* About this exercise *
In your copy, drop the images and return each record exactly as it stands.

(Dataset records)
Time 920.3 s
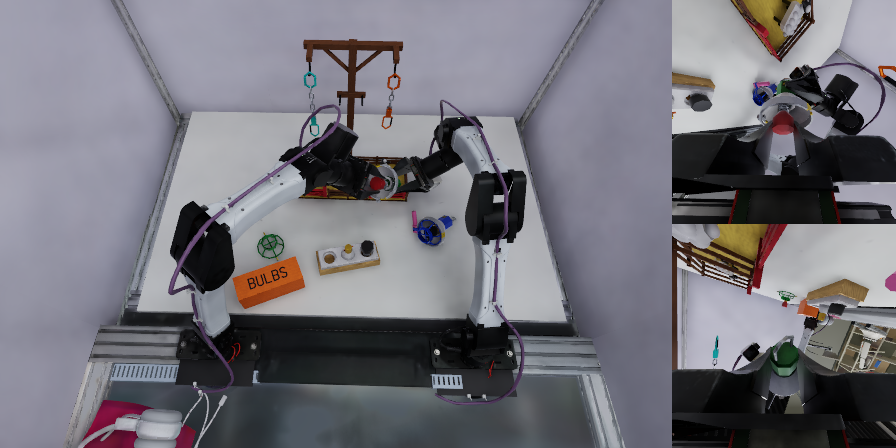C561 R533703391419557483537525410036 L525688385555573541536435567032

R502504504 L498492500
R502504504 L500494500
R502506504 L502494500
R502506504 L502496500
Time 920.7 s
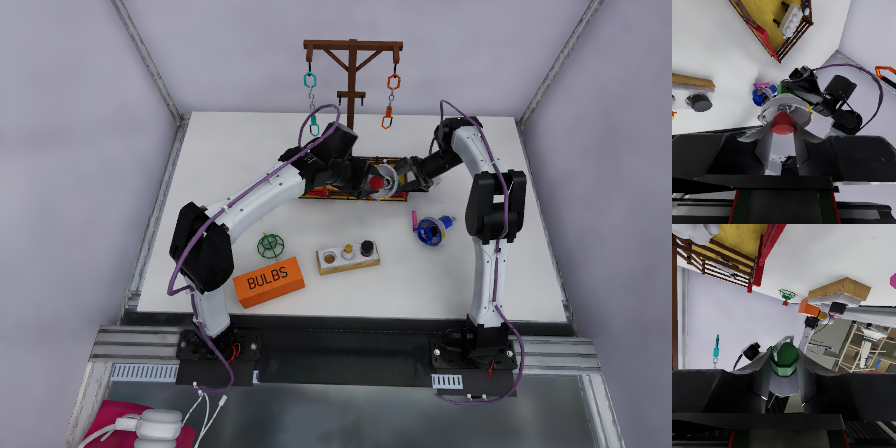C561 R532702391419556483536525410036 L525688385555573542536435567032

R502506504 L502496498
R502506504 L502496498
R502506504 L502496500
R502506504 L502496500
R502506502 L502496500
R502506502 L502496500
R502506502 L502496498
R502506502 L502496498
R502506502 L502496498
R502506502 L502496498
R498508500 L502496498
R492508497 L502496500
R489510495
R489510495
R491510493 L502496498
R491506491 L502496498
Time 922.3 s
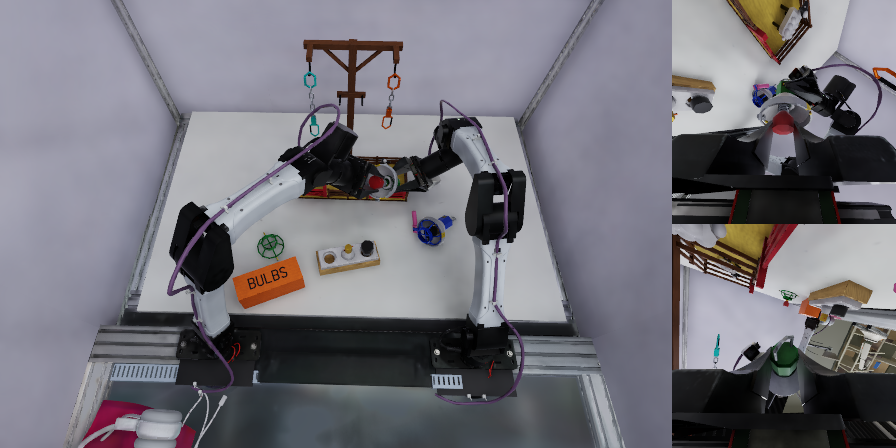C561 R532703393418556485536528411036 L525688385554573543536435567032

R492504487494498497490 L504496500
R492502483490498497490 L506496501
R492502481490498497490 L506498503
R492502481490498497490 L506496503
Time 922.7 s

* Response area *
Time 920.3 s
C561 R533703391419557483537525410036 L525688385555573541536435567032

R502504504 L498492500
R502504504 L500494500
R502506504 L502494500
R502506504 L502496500
Time 920.7 s
C561 R532702391419556483536525410036 L525688385555573542536435567032

R502506504 L502496498
R502506504 L502496498
R502506504 L502496500
R502506504 L502496500
R502506502 L502496500
R502506502 L502496500
R502506502 L502496498
R502506502 L502496498
R502506502 L502496498
R502506502 L502496498
R498508500 L502496498
R492508497 L502496500
R489510495
R489510495
R491510493 L502496498
R491506491 L502496498
Time 922.3 s
C561 R532703393418556485536528411036 L525688385554573543536435567032

R492504487494498497490 L504496500
R492502483490498497490 L506496501
R492502481490498497490 L506498503
R492502481490498497490 L506496503
Time 922.7 s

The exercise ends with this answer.